Il rapporto strettissimo con la sua terra
Ma Alfano siciliano lo è nel Dna e nella storia. E, ogniqualvolta parla della sua terra, prima o poi tira fuori queste parole. «Andavo alle elementari, dalle suore Ancelle riparatrici, quando la mafia ha ucciso Mattarella. Ero alle medie quando hanno sparato a Dalla Chiesa e al ginnasio quando hanno ammazzato Chinnici. La mia generazione ha un vaccino culturale antimafia». Di lui gli annali ricordano la partecipazione, prima da liceale e poi da studente universitario, alle manifestazioni contro le stragi di mafia e le veglie per ricordare i giudici Paolo Borsellino e Giovanni Falcone. Al quale è legato un altro suo primato: nel 2010 è stato il primo ministro della giustizia della storia a intervenire all'assemblea dell'Onu per parlare del giudice eroe. Nel suo pantheon c'è però anche anche Rosario Livatino, un altro magistrato assassinato dalla mafia proprio nella sua Agrigento e al quale il guardasigilli ha voluto fosse intitolata una stanza del suo ministero.

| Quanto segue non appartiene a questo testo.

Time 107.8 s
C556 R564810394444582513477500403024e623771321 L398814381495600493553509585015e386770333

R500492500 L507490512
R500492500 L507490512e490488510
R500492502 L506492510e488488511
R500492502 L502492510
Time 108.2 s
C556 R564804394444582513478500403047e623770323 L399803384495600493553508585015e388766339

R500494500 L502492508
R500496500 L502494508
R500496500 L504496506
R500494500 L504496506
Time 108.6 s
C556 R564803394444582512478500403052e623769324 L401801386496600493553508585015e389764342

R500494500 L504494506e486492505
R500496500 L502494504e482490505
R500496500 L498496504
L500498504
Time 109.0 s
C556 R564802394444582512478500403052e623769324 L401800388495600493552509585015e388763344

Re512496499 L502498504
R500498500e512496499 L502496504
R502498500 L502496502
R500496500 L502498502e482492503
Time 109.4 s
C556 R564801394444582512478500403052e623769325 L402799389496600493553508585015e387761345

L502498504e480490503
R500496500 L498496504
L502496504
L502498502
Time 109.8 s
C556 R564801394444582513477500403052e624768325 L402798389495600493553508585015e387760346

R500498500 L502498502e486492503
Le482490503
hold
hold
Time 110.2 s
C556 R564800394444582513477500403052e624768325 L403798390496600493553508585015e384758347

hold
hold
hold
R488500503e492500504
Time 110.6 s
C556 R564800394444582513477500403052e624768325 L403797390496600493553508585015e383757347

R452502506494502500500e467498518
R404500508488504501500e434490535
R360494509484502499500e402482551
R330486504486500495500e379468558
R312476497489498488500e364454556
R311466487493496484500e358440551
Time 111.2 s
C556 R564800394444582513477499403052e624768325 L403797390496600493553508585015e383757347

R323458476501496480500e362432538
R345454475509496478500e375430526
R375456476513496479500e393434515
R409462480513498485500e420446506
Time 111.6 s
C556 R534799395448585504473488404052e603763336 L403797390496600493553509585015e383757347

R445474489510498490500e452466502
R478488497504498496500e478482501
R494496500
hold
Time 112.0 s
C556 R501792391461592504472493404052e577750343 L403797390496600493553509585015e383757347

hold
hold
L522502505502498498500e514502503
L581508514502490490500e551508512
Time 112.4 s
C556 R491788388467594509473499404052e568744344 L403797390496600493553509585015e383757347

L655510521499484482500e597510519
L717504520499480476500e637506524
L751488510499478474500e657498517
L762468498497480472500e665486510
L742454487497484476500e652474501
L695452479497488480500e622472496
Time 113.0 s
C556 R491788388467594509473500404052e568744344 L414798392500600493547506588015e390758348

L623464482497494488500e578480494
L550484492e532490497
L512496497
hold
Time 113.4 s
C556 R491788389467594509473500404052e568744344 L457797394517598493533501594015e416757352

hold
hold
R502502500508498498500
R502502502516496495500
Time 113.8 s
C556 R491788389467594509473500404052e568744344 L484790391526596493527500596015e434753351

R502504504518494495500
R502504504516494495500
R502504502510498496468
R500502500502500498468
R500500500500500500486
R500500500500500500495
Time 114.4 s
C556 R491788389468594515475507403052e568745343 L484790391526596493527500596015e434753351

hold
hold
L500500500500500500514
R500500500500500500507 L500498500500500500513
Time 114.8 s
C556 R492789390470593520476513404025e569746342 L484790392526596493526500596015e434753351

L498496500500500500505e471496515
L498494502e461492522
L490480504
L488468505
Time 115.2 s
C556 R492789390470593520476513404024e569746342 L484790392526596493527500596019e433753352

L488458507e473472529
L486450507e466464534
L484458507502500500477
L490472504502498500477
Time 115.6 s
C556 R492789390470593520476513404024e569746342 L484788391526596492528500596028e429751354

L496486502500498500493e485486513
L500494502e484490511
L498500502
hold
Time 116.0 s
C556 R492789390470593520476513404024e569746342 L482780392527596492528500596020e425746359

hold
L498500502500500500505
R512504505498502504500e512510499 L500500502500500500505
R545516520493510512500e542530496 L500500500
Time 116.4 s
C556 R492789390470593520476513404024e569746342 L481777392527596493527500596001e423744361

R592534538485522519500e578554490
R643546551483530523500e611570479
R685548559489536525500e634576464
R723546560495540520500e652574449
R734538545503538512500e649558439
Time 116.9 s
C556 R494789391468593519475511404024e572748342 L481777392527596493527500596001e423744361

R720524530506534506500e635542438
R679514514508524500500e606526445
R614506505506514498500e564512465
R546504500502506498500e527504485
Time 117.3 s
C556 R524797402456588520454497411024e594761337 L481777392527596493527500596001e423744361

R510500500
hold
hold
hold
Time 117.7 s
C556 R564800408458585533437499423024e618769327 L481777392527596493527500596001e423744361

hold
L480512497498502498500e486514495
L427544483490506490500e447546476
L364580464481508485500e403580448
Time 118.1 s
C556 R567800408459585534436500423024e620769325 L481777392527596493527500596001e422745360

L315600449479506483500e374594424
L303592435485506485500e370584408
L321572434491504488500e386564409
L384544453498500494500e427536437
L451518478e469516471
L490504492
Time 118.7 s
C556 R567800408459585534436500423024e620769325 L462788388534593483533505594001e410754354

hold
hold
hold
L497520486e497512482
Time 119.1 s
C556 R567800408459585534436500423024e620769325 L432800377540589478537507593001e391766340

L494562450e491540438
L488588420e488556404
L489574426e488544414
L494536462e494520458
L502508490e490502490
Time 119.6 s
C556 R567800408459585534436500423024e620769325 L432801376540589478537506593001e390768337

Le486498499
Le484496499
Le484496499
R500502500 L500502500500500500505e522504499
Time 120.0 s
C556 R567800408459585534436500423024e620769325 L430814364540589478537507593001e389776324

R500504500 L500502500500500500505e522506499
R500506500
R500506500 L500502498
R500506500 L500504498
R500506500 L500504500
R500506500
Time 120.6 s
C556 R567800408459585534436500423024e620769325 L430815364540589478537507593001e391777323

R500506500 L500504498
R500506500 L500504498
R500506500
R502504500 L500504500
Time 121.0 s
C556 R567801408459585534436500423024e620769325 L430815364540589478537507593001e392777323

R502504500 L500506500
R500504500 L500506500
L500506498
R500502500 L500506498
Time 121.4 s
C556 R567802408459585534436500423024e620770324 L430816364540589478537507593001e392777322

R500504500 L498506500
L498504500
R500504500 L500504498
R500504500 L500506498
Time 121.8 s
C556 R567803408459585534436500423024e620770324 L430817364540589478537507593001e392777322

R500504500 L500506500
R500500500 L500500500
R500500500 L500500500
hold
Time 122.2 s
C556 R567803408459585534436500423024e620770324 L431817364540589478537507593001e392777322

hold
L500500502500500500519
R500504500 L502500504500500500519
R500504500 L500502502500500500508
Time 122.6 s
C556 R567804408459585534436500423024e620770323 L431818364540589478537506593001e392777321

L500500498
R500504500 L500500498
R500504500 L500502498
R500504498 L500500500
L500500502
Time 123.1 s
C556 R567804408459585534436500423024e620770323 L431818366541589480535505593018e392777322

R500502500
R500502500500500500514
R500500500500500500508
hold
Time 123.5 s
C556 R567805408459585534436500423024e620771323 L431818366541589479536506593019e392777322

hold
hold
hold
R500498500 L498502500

Vicino a Liberamente ma non è uomo di correnti
Dentro il Pdl Alfano non è uomo di correnti, anche se è nota la sua vicinanza a "Liberamente" del trio Frattini-Gelmini-Carfagna che preme da sempre per una sua promozione nel partito, ma lui si è sempre schermito davanti a simili previsioni. Lontano dal ministero e dal Pdl, il guardasigilli è uomo riservato e dedito ai due figli e alla moglie avvocato, conosciuta al liceo classico di Agrigento (dove, raccontano gli ex compagni, fu il rappresentante d'istituto più votato della storia) quando aveva solo 16 anni e lei 15. «Da allora non ci siamo più lasciati - ha raccontato in una delle sue ultime interviste -. Lei non voleva che scegliessi la politica, avrebbe preferito la carriera universitaria, ma non avrei mai potuto fare quello che ho fatto se non l'avessi avuta accanto». Un colpo di fulmine, insomma, proprio come con il Cavaliere.